Мама? Почему мама? — удивилась про себя Джун и тут же сообразила, что миссис Петти сейчас — вовсе не миссис Петти, а мисс Мизетта Хадсон, мать Элисон, то есть Луизы Бергман. А тот молодой человек, чьего имени Джун так и не запомнила, — жених Элисон, которого мисс Хадсон с удовольствием принимает в своем доме.
— Угощайтесь, — любезно предложила Мизетта Хадсон и ласково посмотрела, но вовсе не на дочь, а на ее жениха.
— Спасибо, мисс Хадсон, — поблагодарил Мизетту молодой человек.
— Ну что вы, дорогой… — ласково укорила его мисс Хадсон. — Мы ведь — добрые друзья, так что обращайтесь ко мне запросто: Мизетта. Или мисс Мизетта, как вам будет проще…
— Ты так нравишься маме… — игриво улыбнулась молодому человеку Элисон. — Это просто удивительно. Обычно она не жалует моих ухажеров…
— Вот именно — ухажеров, — сухо парировала Мизетта. — А Брайен — почти что член семьи. Хотя мне до сих пор кажется странным, что такой приличный и воспитанный молодой человек задумал жениться на моей непутевой дочери.
— Мама… — смущенно улыбнулась Элисон. — Не слушай ее, Брайен, — повернулась она к жениху.
Милано махнул рукой и выкрикнул:
— Стоп!
— Стоп! — повторила за ним женщина с «хлопушкой».
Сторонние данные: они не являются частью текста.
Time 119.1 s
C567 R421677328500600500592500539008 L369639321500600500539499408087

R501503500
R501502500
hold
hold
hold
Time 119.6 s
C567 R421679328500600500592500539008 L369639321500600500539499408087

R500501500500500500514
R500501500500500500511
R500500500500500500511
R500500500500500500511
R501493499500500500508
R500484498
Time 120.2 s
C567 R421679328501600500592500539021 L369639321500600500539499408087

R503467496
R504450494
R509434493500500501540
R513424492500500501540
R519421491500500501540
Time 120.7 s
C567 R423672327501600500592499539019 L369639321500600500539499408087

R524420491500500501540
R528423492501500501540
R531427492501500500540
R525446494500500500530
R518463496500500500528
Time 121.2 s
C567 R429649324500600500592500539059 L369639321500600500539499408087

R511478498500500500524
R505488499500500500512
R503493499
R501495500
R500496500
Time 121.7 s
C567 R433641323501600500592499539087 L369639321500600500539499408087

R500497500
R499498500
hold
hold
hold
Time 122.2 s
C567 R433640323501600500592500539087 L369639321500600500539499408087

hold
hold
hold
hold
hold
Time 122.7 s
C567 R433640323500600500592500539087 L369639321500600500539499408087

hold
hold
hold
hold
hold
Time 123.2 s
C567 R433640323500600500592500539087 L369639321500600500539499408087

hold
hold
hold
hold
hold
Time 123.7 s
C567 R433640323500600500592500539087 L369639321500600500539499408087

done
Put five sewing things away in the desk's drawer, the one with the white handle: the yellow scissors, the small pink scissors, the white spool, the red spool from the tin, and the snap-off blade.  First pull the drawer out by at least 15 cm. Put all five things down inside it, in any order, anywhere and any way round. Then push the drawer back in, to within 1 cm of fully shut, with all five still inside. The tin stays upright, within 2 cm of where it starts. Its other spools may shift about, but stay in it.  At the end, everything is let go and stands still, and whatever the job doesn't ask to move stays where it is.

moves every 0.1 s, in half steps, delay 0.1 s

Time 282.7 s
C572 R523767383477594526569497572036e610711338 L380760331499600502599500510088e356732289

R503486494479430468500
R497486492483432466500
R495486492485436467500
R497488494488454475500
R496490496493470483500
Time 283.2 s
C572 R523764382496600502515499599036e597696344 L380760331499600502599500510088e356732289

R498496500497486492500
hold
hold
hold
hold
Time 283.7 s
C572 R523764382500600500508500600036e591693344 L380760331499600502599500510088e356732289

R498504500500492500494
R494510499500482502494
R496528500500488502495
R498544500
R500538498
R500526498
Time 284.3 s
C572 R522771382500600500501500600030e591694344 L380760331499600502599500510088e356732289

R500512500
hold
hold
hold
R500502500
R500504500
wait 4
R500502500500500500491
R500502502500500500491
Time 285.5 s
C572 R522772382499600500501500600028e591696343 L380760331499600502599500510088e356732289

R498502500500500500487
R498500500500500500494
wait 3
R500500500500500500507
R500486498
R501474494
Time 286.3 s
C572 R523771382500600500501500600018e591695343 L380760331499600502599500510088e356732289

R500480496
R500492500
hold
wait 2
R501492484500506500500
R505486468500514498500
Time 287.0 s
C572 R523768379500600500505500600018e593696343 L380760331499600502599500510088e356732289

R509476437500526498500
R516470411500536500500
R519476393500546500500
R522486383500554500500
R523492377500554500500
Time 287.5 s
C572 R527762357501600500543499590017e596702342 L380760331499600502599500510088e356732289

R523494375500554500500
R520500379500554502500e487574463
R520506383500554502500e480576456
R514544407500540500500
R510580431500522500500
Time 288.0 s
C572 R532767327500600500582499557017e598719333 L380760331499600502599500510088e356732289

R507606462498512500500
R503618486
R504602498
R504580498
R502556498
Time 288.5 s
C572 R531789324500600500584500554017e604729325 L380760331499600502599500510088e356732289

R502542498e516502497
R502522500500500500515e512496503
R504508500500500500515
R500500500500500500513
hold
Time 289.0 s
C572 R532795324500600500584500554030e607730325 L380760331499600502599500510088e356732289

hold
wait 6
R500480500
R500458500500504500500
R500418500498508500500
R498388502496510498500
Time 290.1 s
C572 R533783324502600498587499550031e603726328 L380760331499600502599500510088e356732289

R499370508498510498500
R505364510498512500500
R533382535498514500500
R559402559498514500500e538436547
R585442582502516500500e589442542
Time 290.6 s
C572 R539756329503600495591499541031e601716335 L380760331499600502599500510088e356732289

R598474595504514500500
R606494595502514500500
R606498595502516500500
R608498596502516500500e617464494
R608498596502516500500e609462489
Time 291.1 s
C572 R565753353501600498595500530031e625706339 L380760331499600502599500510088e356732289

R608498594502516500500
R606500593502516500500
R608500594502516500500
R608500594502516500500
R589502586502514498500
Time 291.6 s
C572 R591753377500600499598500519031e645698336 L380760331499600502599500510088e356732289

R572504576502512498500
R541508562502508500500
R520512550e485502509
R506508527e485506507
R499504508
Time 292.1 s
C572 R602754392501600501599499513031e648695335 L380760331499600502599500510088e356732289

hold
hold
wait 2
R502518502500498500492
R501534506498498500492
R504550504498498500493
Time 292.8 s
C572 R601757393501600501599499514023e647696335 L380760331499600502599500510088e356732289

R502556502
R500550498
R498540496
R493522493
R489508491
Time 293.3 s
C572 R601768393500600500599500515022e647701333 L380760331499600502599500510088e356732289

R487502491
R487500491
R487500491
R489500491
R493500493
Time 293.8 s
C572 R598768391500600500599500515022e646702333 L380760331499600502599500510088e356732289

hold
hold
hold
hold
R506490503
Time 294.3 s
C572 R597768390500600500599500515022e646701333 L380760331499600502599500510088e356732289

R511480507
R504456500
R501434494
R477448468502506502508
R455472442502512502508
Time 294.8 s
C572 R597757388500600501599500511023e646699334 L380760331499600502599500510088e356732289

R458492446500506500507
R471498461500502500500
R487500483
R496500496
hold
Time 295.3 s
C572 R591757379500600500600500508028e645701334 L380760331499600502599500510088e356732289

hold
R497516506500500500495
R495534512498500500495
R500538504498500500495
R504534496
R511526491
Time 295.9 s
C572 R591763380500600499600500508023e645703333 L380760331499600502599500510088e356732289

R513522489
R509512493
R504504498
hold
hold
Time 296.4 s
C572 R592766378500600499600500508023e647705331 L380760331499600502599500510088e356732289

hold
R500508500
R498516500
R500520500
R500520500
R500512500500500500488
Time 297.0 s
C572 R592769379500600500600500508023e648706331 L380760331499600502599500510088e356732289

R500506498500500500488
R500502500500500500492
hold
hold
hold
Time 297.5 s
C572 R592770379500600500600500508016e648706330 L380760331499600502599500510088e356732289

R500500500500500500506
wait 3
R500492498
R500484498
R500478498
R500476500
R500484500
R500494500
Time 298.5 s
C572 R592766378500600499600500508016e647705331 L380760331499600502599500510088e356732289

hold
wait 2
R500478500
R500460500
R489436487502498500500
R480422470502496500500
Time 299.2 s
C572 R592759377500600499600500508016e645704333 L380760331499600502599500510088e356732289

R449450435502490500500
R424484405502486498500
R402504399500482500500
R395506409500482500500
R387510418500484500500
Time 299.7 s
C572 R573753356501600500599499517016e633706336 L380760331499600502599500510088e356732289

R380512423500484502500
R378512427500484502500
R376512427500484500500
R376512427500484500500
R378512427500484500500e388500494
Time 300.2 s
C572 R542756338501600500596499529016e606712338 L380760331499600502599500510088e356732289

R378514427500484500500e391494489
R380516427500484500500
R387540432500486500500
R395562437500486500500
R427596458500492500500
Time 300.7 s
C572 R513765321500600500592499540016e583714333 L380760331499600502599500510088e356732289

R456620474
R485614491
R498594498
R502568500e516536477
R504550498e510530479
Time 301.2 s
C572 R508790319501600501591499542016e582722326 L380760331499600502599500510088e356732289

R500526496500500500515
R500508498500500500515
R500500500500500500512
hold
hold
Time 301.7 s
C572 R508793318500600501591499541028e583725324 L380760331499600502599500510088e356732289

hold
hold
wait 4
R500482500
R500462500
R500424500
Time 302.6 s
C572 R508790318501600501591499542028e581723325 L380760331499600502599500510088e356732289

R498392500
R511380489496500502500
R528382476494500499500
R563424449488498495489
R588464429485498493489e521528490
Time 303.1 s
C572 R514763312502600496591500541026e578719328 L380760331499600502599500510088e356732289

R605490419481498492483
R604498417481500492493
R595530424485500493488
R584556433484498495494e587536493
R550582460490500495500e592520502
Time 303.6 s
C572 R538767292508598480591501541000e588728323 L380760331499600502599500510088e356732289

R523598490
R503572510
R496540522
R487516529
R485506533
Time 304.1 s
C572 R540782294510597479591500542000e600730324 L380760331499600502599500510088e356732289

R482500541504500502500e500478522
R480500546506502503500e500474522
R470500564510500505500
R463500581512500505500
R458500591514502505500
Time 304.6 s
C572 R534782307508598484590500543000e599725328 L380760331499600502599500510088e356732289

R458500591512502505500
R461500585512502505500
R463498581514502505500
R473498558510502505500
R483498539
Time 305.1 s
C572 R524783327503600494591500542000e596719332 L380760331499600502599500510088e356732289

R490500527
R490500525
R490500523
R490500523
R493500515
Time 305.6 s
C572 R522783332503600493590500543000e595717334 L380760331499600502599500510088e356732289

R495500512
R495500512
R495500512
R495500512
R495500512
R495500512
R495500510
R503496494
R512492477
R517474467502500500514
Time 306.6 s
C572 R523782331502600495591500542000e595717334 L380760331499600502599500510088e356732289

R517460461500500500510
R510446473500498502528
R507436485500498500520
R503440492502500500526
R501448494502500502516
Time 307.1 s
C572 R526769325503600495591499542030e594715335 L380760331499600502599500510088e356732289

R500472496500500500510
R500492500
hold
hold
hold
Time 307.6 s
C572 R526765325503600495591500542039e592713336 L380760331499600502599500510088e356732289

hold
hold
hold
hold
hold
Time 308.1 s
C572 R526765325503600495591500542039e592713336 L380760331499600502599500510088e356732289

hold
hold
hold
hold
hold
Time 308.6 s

Джун вздрогнула и покосилась на режиссера. Она не ожидала, что Милано умеет так громко кричать. Чаще он ворчал и бубнил себе под нос, из-за чего начинало казаться, что ему вовсе не тридцать девять, а все шестьдесят.
— В чем дело? — недовольно поинтересовалась Луиза Бергман.
Джун тоже подумала, что Милано совершенно незачем было так кричать и прерывать съемки. Но у режиссера были на этот счет свои соображения.
— Сейчас объясню.
Он поправил синий шарф, обмотанный вокруг шеи, поднялся со стула и подошел к небольшому столику, за которым сидели актеры.
Первым делом Милано потянулся к чашке, которую сжимала в руках Пентилия. Женщина держала ее так крепко, что Милано пришлось буквально вырывать несчастную чашку из ее рук.
Чем ему чашка не угодила?! — возмутилась про себя Джун.
— Отдайте, — приказал режиссер, и Пентилии пришлось отпустить чашку. — Вот в этом-то все и дело. Вы вцепились в нее так, что у вас пальцы покраснели. Оператор снимает средним планом, но я подозреваю, что даже на среднем плане это будет заметно. Ну зачем вы впились в нее, а, миссис Пемзилия?
— Пентилия, — с достоинством поправила его бабушка. — Мы ведь пьем чай, не так ли?
— Так ли, так ли, — раздраженно пробормотал Милано. — Но это не значит, что все должны вцепиться в свои кружки и сжимать их, пока фарфор не треснет или не посинеют руки. Вы должны взять чашку. Вот так, — продемонстрировал он, — поднять ее, поднести к губам, а потом поставить на блюдце. А что делаете вы? — Милано сжал ручку чашки пальцами. — Вы пытаетесь ее раздавить…
Луиза Бергман позволила себе всего лишь одну беззлобную улыбку, но сделала это совершенно напрасно: Милано тут же набросился на нее:
— А вы, Луиза? Ваша героиня — молоденькая и неуверенная в себе девушка, которая во всем идет на поводу у своей матери. Брайен для нее — очередной проект мисс Мизетты. Она и глаза-то боится поднять на молодого человека… Вы же флиртуете с ним, строите ему глазки. Улыбаетесь так, словно собрались его соблазнить… Что до вас, Томми, — повернулся Милано к актеру, которому его слова едва ли не польстили, — то у меня одна-единственная просьба: не сидите, как истукан! Эта девушка вам нравится, очень нравится. Но вы далеко не уверены, что она отвечает вам взаимностью, и делаете все, чтобы ее очаровать. Всем, надеюсь, понятно, что я хочу увидеть? — спросил Милано под конец своей разгромной тирады.